Battle deaths are down (Figure 1.9 Numbers of Battle Deaths, 1946-2002):
The annotation on this figure reads: "The regional focus of battle-deaths has shifted from decade to decade. In this ‘stacked graph’, the number of deaths in each region each year is indicated by the depth of the band of colour, and the total number of deaths is indicated by the top line on the graph. Source: Lacina and Gleditsch, 2004"
Battle deaths are only a part of the human security picture. But things are looking pretty good across a range of human security metrics:
The extent of the change in global security following the end of the Cold War has been remarkable:
- The number of armed conflicts around the world has declined by more than 40% since the early 1990s...
- Between 1991 (the high point for the post–World War II period) and 2004, 28 armed struggles for self-determination started or restarted, while 43 were contained or ended. There were just 25 armed secessionist conflicts under way in 2004, the lowest number since 1976...
- Notwithstanding the horrors of Rwanda, Srebrenica and elsewhere, the number of genocides and politicides plummeted by 80% between the 1988 high point and 2001...
- International crises, often harbingers of war, declined by more than 70% between 1981 and 2001...
- The dollar value of major international arms transfers fell by 33% between 1990 and 2003.... Global military expenditure and troop numbers declined sharply in the 1990s as well.
- The number of refugees dropped by some 45% between 1992 and 2003, as more and more wars came to an end...
- Five out of six regions in the developing world saw a net decrease in core human rights abuses between 1994 and 2003....
The positive changes noted above date from the end of the Cold War.

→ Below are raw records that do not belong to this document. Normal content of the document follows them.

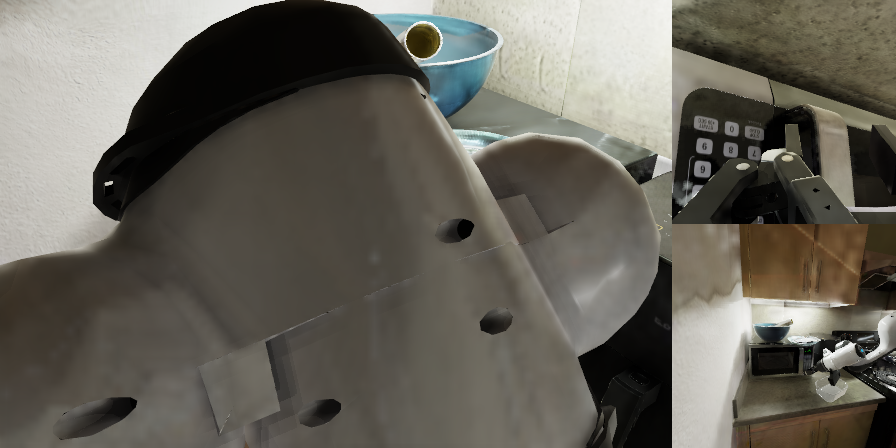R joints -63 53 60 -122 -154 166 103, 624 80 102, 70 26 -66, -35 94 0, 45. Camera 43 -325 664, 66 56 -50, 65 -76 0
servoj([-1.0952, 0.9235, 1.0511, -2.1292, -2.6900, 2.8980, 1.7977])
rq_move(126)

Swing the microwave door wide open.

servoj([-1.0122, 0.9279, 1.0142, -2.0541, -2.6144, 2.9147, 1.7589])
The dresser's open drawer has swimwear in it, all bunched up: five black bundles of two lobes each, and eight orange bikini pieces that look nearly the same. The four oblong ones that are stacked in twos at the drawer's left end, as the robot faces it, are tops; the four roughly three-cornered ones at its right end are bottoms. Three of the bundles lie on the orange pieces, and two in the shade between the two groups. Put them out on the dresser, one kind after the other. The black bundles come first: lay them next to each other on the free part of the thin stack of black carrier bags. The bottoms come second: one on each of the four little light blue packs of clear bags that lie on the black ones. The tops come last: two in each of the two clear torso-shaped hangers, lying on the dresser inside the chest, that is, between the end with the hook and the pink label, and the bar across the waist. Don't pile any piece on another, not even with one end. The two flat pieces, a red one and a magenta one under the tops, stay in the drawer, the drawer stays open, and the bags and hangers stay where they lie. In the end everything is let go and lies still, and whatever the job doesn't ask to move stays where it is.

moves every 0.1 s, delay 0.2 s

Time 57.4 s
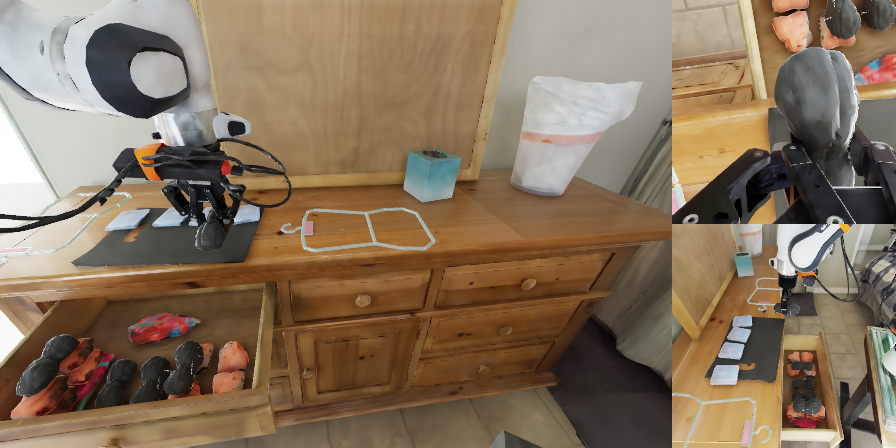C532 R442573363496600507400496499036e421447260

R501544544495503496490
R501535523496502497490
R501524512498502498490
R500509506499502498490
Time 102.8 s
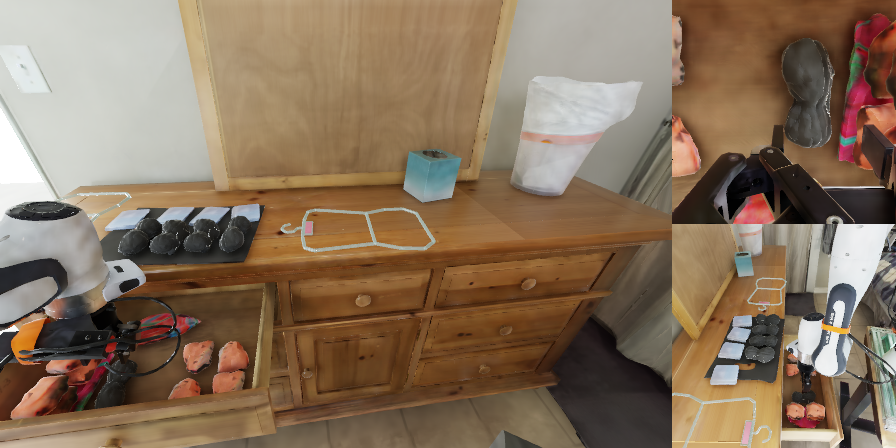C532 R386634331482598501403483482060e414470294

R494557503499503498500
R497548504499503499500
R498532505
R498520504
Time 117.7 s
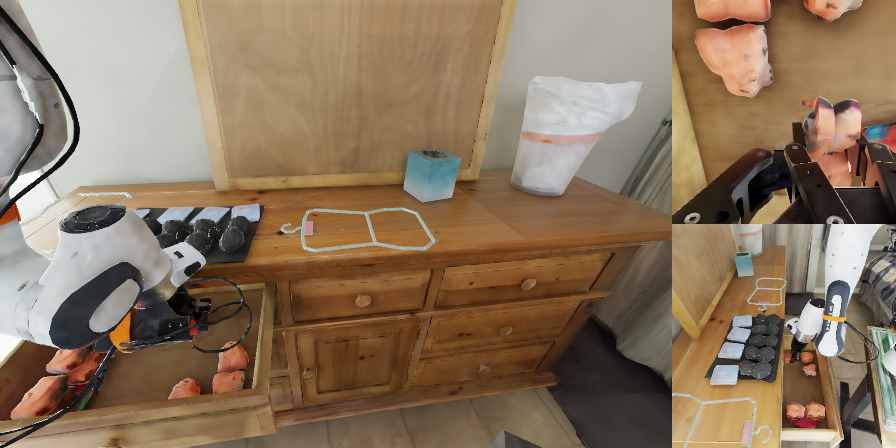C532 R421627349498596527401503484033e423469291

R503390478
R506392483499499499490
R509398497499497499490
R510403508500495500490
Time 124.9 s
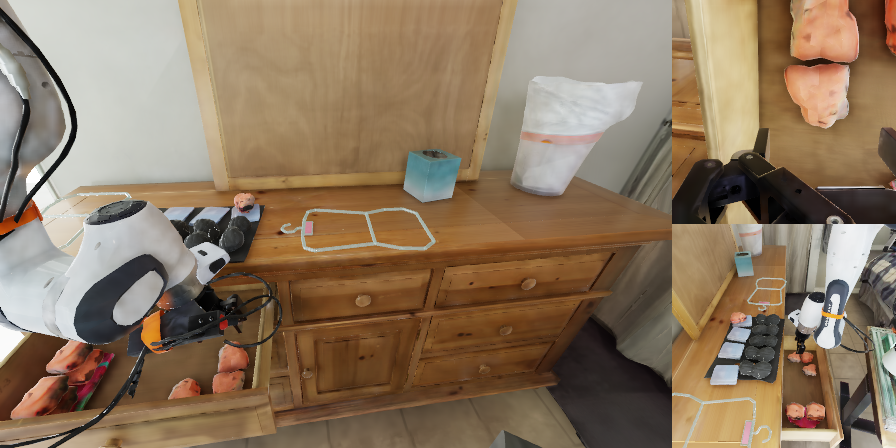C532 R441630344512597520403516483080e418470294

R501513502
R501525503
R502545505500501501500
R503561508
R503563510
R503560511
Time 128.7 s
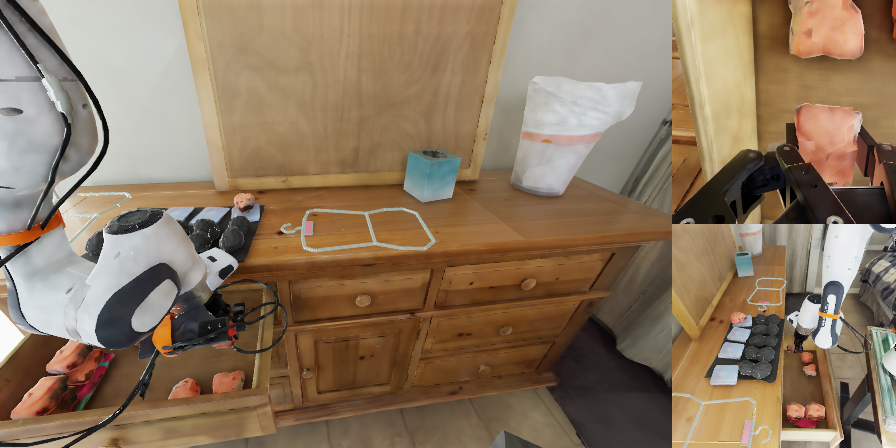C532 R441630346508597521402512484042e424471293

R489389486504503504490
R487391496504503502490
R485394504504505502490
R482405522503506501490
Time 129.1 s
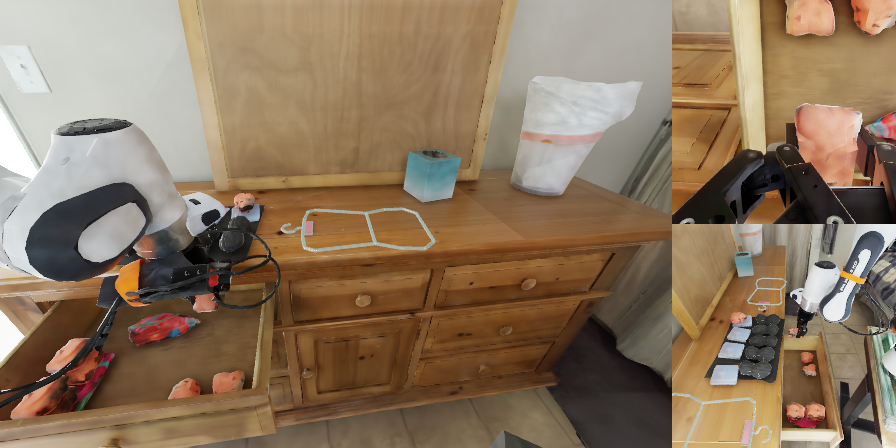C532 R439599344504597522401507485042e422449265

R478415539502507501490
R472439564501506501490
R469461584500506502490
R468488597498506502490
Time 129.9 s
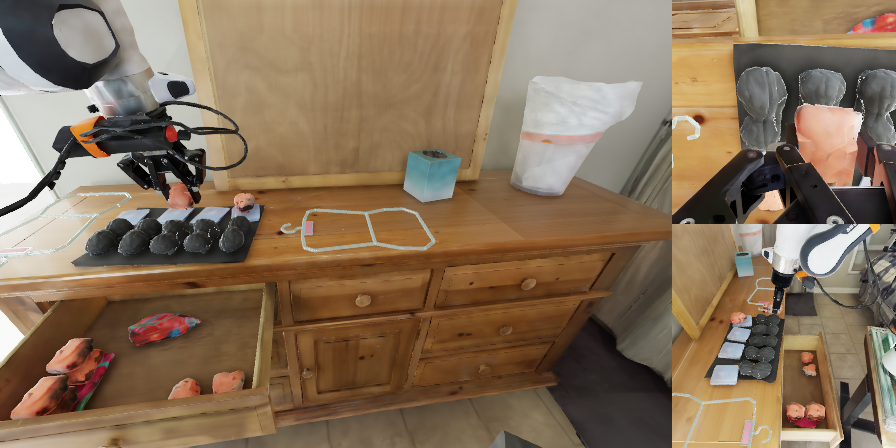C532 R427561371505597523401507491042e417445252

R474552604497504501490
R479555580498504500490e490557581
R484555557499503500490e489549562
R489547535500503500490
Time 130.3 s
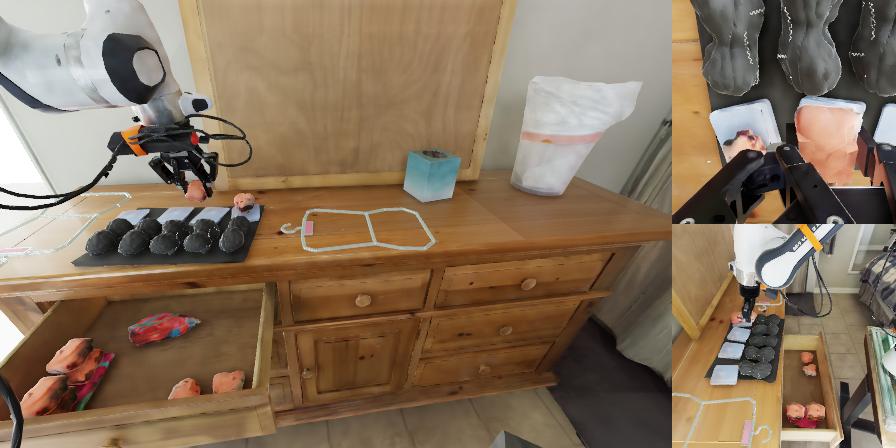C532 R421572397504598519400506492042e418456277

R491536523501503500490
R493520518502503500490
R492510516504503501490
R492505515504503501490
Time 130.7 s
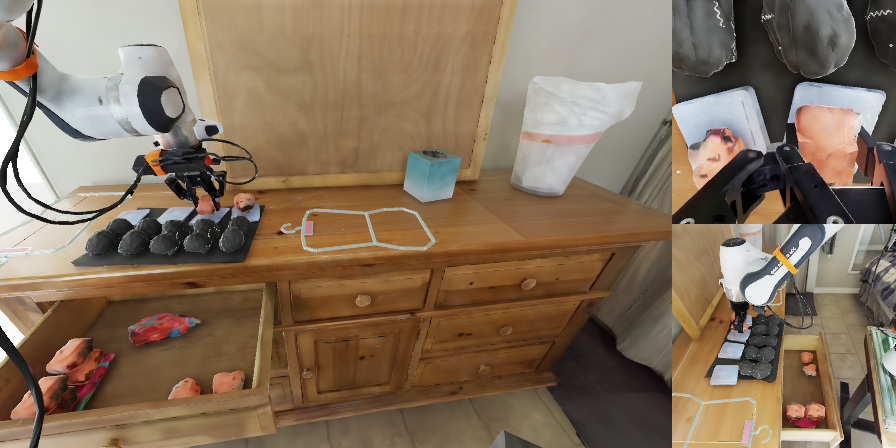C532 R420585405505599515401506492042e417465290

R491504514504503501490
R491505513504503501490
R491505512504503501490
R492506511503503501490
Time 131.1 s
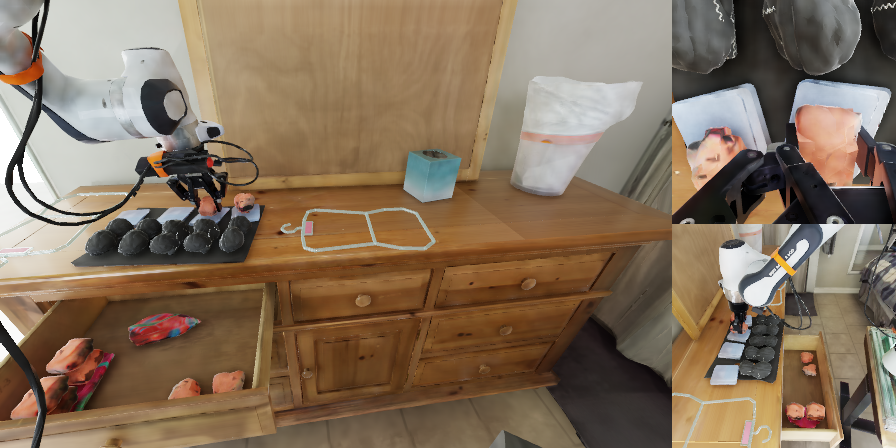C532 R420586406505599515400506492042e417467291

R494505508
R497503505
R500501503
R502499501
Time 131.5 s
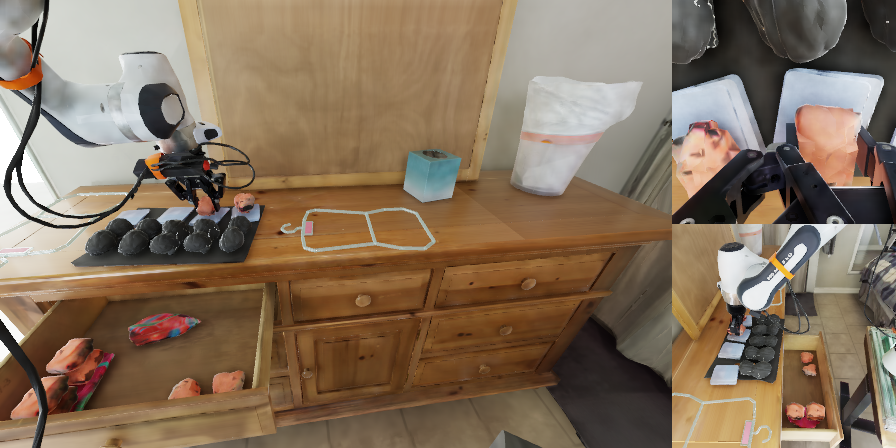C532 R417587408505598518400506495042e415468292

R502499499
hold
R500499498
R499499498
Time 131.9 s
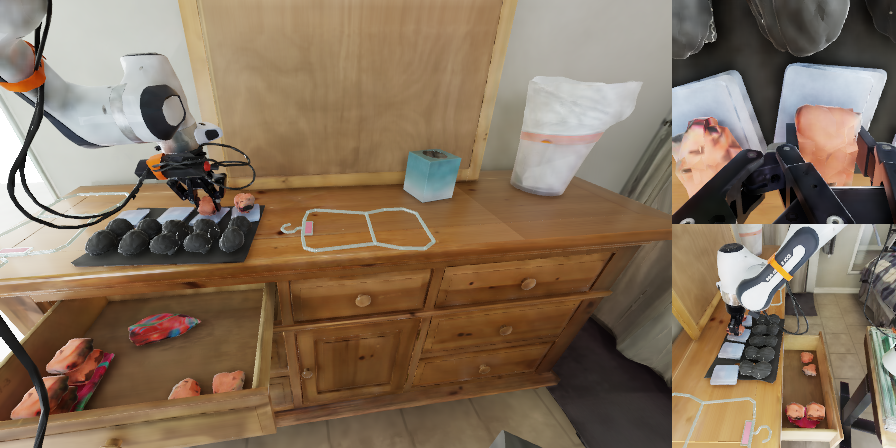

Other changes can be traced back to the 1950s:
- The average number of battle-deaths per conflict per year—the best measure of the deadliness of warfare—has been falling dramatically but unevenly since the 1950s. In 1950, for example, the average armed conflict killed 38,000 people; in 2002 the figure was 600, a 98% decline.
- The period since the end of World War II is the longest interval of uninterrupted peace between the major powers in hundreds of years...
- The number of actual and attempted military coups has been declining for more than 40 years. In 1963 there were 25 coups and attempted coups around the world, the highest number in the post–World War II period. In 2004 there were only 10 coup attempts—a 60% decline. All of them failed...
International terrorism is the only form of political violence that appears to be getting worse, but the data are contested...
I learned about this report from the Progressive Policy Institute's "Trade Fact of the Week" for December 27: The World Has Become More Peaceful .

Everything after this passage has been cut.